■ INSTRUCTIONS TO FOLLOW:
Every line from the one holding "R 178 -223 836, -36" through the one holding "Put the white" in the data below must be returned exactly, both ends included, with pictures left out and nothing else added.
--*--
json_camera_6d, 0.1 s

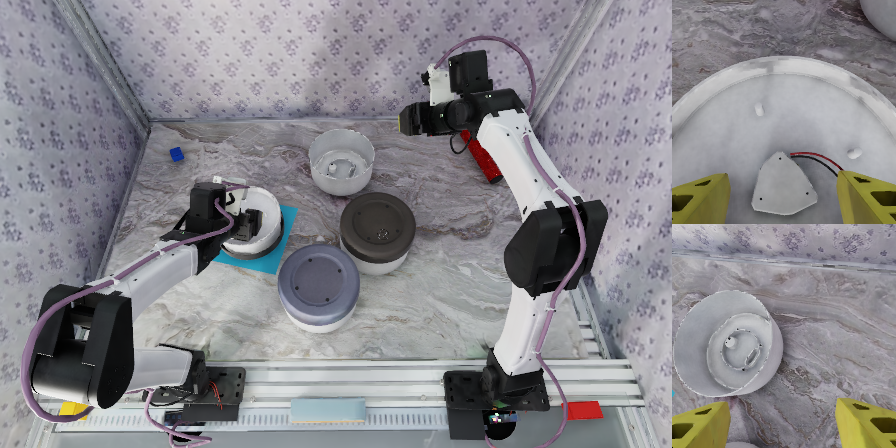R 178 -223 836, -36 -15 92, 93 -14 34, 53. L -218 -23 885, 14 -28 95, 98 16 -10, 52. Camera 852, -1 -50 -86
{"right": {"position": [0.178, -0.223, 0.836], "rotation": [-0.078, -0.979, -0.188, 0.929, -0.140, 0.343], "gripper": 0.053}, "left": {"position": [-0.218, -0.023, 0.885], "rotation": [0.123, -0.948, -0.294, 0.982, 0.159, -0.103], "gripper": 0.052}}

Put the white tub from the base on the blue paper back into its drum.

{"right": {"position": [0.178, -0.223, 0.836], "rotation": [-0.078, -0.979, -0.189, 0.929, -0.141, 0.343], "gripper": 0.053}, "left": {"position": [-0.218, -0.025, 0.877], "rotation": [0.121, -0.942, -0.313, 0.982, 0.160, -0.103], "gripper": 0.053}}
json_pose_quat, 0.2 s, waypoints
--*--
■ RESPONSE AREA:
R 178 -223 836, -36 -15 92, 93 -14 34, 53. L -218 -23 885, 14 -28 95, 98 16 -10, 52. Camera 852, -1 -50 -86
{"right": {"position": [0.178, -0.223, 0.836], "rotation": [-0.078, -0.979, -0.188, 0.929, -0.140, 0.343], "gripper": 0.053}, "left": {"position": [-0.218, -0.023, 0.885], "rotation": [0.123, -0.948, -0.294, 0.982, 0.159, -0.103], "gripper": 0.052}}

Put the white tub from the base on the blue paper back into its drum.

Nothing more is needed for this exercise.